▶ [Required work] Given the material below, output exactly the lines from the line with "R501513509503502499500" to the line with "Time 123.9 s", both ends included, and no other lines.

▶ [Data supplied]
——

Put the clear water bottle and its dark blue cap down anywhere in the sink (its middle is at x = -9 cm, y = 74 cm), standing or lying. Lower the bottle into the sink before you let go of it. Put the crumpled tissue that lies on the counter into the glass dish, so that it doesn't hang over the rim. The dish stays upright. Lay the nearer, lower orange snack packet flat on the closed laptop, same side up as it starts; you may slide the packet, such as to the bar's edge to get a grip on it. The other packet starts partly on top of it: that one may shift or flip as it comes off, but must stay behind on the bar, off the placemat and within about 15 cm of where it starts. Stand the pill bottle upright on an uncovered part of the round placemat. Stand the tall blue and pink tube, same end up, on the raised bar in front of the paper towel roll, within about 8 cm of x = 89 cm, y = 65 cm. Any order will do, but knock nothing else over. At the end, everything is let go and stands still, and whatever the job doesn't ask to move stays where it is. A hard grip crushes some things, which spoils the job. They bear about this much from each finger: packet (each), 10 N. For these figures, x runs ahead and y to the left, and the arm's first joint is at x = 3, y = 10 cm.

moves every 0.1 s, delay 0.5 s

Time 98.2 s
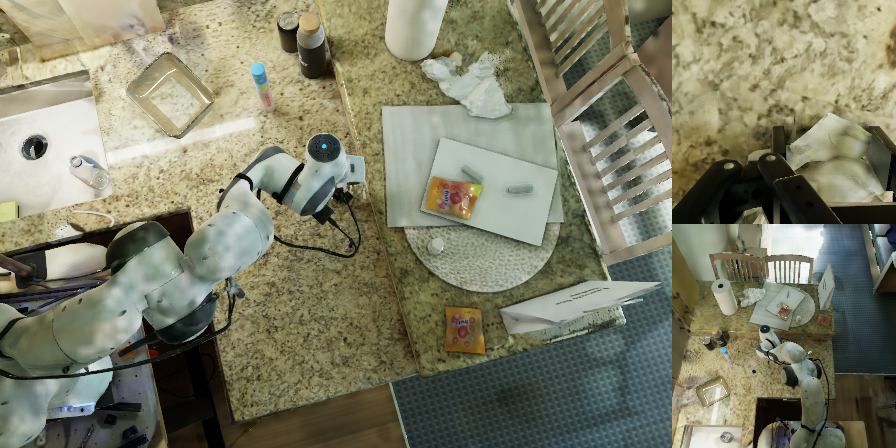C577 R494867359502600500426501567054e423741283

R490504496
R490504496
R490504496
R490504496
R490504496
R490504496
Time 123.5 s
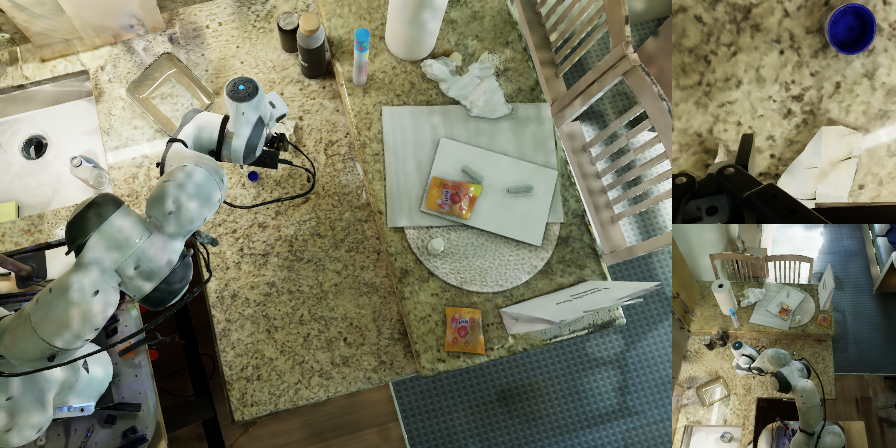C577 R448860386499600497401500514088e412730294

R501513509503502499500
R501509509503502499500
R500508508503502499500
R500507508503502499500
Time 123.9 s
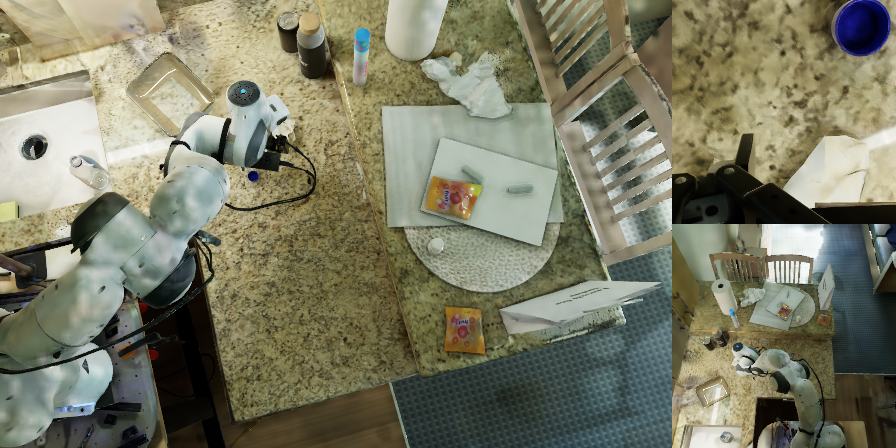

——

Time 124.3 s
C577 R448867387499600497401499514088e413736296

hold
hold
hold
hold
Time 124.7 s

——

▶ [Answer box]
R501513509503502499500
R501509509503502499500
R500508508503502499500
R500507508503502499500
Time 123.9 s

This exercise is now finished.